Jan
30
2010

Lucy
at 3:20 am
Current Mood:
Tired
I got out of bed at about 5pm today, so today didn’t stand much of a chance from the start.
With the Glitterball tomorrow, there were a few things that I needed to get done today. Getting up so late meant I had to catch up with lectures, for a start. I’m determined not to build up a backlog of these, like I did last term. It was about 10.30pm by the time I’d gone through those and caught up on missed lectures. That was from 2 lectures I missed today. However, not knowing where the lecturers finished today, I had to read up until the point that I was sure I’d covered at least twice as much material as could possibly have been covered. I missed a lecture on Monday too, iirc, read to catch up and ended up reading ahead. Turns out that knowing the lecture material in advance is quite helpful. Unfortunately, some of the lecturers don’t put the material online until after they have covered it >_<
So yeah. That is about the only productive thing I’ve done today. I was supposed to have gone to bed (or rather, gone to do a few things and then bed) about an hour and a half ago. Yeah. Not much success there. About all I’ve done, other than lecture notes reading, is get distracted by Google Reader, MSN and the TV (not my fault, that one!). Also, I made this:

That is a mockup of what I would consider to be my ideal MSN client. I’ve recently (finally) downloaded MSN Plus, and tabbed conversations have been a really useful thing to have. But there is one huge flaw with them. When I have all my conversations visible, I can see what people have said recently. I can see what EVERYBODY has said recently. With tabs… I can’t. All I know is that X has said something, but because I’m on the Y tab I do not know what they have said. So, a few minutes of Photoshopping and I came up with the following slight modification to what my MSN currently looks like:

I gave up on that particular theme in the end, but the tabs on the left I found incredibly useful. And with the two slight modifications, I would have what would be my ideal messenger. What is in the first image is the GUI I came up with after an hour of playing with NetBeans. At some point I might get around to actually turning that into a functional client.

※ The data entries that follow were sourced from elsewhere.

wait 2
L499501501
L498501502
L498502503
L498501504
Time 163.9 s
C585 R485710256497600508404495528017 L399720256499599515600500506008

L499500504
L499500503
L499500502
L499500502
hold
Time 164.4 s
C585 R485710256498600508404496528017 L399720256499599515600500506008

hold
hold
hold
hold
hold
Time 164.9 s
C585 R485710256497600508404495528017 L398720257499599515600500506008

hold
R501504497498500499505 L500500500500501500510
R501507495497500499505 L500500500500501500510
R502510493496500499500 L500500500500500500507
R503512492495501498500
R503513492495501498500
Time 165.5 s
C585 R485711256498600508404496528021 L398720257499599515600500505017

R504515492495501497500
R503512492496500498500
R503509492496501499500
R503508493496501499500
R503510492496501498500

But yeah. Lecture notes, and a GUI that does nothing. That is all I have done today. Today, when I was supposed to be going to London to participate in a protest (the details of which I can’t be bothered to look for at the moment). That didn’t happen. Or rather, it happened without me. Me not going was partly down to getting up at 5pm (did I mention that?), but it was also partly down to me planning on going down with 3 friends and meeting up with another 2 once I got to London. The 3 pulled out and so did the 2. So, yeah. With nobody I know going, I was hesitant to go down on my own. Might have still happened; I did buy placard making material after all.

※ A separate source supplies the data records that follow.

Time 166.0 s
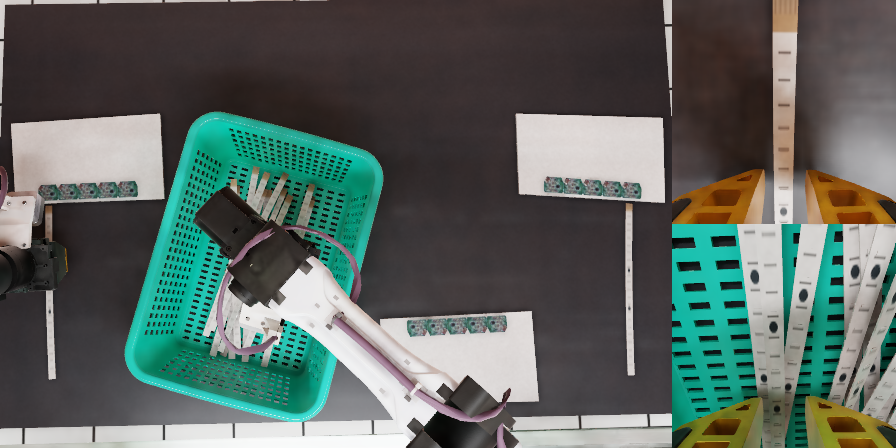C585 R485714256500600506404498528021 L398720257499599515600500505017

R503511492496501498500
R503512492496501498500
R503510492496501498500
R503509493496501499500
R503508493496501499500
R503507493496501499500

Which reminds me… on Tuesday, I was invited to go to Birmingham with a friend on Wednesday. I couldn’t make Wednesday, due to a coursework meeting, but said I could do Thursday instead. We agreed on this, I looked for, and bought a train ticket, and we decided it would be a fine thing. However, somewhere between my saying that I could definitely not do Wednesday, and my talking about the trains I could get on Thursday, I managed to somehow make them think that I had changed my mind and could make Wednesday after all. So, yeah.
Think I might just give up on optimism already. Simple statistics will tell you that it is a bad thing to have:
| Consequences of: |
something happening |
something not happening |
| Optimism |
No effect. You assumed it would happen, therefore it is no surprise when it does. (Score: 0) |
Disappointment. (Score: -1) |
| Pessimism |
Nice surprise. (Score: 1) |
No effect. You assumed it would not happen, when it didn’t you are not disappointed. (Score: 0) |
See? When you look at it like that, it is easy to see that the expected score of pessimism (-0.5) is better than the expected score of optimism (0.5).
In other news…
Yesterday I managed to get myself out of a depression cycle using self-hypnosis. At some point I’ll see if I can figure out how to explain that on here, perhaps provide instructions.
Today I noticed a rather large crash was imminent. Somehow I managed to stop that from happening, though my flood barriers did not manage to stop the entire wave. Even so, a reasonable success.